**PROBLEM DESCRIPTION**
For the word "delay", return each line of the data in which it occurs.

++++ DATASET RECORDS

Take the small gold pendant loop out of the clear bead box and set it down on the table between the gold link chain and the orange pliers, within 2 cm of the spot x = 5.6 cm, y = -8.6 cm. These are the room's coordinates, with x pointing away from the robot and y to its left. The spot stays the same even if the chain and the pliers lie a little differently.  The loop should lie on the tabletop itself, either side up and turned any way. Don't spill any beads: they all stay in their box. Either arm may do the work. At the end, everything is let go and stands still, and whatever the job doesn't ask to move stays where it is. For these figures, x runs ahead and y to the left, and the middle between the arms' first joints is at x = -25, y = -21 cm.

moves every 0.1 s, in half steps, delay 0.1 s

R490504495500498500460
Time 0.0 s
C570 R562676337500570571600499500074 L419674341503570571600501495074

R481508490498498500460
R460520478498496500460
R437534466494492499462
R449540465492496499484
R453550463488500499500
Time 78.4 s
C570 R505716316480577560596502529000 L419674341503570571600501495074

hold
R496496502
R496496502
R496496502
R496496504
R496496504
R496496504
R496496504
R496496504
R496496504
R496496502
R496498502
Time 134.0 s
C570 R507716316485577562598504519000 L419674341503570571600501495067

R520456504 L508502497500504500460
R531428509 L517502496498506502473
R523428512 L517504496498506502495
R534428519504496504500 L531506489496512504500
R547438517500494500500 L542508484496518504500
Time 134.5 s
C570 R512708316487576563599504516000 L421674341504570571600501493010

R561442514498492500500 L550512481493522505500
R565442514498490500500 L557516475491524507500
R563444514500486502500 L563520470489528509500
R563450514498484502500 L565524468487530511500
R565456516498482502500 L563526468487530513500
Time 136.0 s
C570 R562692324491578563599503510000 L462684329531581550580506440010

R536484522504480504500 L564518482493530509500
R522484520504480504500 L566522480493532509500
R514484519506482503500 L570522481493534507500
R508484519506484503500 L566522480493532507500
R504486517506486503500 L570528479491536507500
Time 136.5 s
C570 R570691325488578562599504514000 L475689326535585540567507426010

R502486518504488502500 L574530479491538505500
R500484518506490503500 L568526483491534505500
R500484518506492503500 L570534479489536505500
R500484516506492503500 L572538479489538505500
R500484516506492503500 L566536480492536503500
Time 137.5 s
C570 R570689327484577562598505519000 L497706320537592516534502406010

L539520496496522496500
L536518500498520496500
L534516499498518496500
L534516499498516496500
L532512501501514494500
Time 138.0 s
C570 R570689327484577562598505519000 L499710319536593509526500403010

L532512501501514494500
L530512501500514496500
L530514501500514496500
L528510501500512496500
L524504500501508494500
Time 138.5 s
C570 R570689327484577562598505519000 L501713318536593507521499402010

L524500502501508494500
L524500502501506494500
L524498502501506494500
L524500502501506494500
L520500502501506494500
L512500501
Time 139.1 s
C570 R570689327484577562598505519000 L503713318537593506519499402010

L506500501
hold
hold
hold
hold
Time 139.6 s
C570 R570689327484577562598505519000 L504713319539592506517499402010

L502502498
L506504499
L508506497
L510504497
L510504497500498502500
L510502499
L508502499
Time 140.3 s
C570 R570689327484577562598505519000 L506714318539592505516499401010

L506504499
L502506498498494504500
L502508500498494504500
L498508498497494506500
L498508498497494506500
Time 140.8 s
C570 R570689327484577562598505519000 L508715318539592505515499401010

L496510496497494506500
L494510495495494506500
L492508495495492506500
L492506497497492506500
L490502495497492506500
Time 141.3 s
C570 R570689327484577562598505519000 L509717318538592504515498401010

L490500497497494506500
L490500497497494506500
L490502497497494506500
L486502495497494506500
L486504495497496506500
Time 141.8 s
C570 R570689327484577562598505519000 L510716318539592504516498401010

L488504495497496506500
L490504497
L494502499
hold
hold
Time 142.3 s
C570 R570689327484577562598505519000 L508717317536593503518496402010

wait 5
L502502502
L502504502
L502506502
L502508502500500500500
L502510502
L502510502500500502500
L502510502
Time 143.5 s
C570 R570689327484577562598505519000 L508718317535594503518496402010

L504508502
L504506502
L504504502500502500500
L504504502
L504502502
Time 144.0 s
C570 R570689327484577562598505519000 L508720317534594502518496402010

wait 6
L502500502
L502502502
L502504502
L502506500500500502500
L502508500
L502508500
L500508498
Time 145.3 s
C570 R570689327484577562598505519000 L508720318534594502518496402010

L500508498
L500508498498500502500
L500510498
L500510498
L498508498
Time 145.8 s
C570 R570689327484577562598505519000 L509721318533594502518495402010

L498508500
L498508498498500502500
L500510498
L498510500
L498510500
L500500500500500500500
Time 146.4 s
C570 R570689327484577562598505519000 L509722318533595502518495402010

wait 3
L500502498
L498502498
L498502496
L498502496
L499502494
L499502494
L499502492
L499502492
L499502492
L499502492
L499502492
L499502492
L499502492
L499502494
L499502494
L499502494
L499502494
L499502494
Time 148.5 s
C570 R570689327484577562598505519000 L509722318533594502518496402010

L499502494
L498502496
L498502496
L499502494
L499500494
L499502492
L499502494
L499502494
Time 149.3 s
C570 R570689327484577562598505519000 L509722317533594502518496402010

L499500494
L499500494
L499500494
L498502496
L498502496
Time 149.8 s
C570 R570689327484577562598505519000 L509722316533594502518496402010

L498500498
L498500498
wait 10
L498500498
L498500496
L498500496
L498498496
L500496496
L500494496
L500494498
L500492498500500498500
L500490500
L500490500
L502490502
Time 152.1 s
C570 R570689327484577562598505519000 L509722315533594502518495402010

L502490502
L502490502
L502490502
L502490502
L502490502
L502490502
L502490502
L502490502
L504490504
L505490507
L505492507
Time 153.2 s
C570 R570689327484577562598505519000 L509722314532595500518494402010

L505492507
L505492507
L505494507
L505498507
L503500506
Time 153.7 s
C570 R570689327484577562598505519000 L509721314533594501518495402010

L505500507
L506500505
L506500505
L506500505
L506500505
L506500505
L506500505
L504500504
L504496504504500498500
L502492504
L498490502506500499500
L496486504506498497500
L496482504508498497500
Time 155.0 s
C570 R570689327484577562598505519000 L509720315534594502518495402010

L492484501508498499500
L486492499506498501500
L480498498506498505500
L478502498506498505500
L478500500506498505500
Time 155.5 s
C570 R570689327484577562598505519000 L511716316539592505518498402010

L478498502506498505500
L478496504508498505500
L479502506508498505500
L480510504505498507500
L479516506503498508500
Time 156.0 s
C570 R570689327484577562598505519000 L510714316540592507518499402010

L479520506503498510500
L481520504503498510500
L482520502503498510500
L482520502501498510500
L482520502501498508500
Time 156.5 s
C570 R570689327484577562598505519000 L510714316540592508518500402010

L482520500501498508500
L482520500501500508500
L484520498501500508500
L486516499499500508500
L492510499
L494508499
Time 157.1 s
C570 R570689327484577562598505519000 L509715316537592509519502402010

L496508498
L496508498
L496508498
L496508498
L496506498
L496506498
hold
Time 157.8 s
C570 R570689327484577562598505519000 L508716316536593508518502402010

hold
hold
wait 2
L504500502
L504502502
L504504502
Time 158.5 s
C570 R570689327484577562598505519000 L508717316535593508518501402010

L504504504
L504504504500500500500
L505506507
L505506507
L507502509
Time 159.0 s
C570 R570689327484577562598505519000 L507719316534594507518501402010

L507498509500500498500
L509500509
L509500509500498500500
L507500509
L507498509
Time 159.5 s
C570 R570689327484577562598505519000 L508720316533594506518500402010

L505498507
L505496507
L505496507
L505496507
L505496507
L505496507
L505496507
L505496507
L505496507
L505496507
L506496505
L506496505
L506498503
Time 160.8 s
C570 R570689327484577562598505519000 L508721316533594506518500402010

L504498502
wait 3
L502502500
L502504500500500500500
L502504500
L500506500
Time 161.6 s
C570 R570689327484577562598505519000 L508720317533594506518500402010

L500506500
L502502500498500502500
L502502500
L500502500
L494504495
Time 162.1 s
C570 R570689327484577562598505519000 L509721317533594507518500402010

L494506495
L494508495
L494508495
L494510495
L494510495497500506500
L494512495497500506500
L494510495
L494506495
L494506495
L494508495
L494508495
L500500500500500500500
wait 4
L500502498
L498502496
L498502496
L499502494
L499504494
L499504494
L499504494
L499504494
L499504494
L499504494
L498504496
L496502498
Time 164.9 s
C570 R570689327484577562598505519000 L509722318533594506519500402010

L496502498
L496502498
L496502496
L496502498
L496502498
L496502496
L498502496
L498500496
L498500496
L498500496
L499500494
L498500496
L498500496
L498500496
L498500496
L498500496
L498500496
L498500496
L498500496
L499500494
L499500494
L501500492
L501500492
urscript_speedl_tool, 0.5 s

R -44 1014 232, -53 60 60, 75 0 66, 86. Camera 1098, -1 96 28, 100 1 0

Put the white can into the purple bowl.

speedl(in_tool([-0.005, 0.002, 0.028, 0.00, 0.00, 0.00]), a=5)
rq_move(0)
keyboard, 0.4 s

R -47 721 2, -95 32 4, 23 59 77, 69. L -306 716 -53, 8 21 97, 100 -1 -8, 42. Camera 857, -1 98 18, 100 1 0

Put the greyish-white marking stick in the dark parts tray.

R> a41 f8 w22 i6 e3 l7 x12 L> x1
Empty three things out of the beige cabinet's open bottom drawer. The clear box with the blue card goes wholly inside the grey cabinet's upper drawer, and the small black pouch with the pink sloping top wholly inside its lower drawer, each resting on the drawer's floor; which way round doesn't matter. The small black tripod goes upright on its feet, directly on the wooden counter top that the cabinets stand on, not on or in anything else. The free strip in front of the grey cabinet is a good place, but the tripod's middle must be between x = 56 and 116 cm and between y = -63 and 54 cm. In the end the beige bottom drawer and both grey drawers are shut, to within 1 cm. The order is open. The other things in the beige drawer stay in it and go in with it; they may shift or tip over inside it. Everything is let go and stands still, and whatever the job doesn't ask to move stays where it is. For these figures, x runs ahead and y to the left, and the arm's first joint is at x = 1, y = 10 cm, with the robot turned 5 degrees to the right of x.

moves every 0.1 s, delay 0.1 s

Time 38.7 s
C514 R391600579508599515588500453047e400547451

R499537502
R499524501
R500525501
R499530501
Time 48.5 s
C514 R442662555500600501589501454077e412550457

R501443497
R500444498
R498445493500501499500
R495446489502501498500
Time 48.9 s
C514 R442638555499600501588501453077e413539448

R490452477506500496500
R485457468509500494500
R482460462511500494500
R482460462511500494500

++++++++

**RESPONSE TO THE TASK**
moves every 0.1 s, in half steps, delay 0.1 s
moves every 0.1 s, delay 0.1 s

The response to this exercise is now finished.